The increased MD and MV during sleep deprivation were expected according to other results of amplitude and velocity-related measures [2], [3]. The decrease in CI was in accordance with our previous results [4].
Because of the lack of suitable data, no power calculations for needed sample size was conducted before the study. This prohibits us from determining that no effect of contagious sleepiness affects the Wii-Fit sleepiness testing. However, it can be concluded that if such effect exists, it is negligible when compared with the effect of sleepiness due to sleep deprivation, and does not need to be considered when conducting sleepiness tests.
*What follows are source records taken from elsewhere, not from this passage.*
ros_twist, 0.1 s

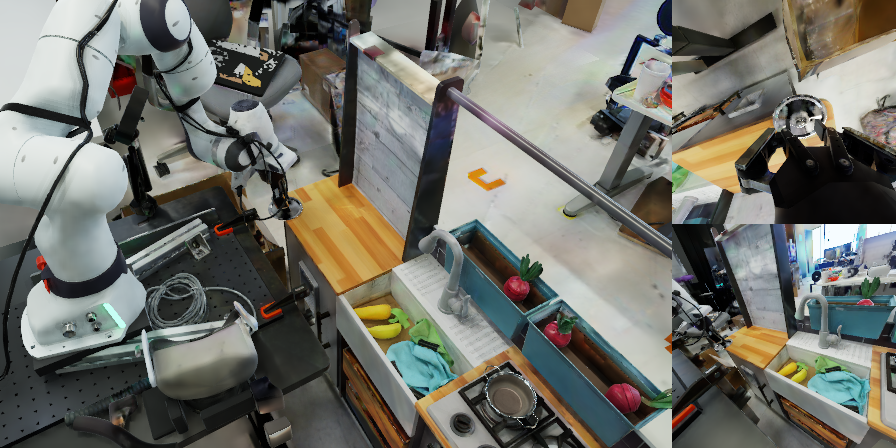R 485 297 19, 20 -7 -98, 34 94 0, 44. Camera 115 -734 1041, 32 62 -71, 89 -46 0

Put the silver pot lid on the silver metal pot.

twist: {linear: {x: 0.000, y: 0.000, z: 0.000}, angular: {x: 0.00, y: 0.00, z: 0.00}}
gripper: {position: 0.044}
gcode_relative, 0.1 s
Posturographic sleepiness tester benefits from insensitivity to “contagious sleepiness”, because this type of sleepiness is temporary when compared with sleepiness due to sleep deprivation. We conclude that observing sleepy people does not considerably influence objective measurements of one's own sleepiness, i.e., posture steadiness.
Conflicts of interest
All authors have no conflicts of interest to declare.
Acknowledgments
The authors gratefully acknowledge their volunteer and assistant groups. This work was supported by the Signe and Ane Gyllenberg Foundation and a CIMO Fellowship TM-14-9354.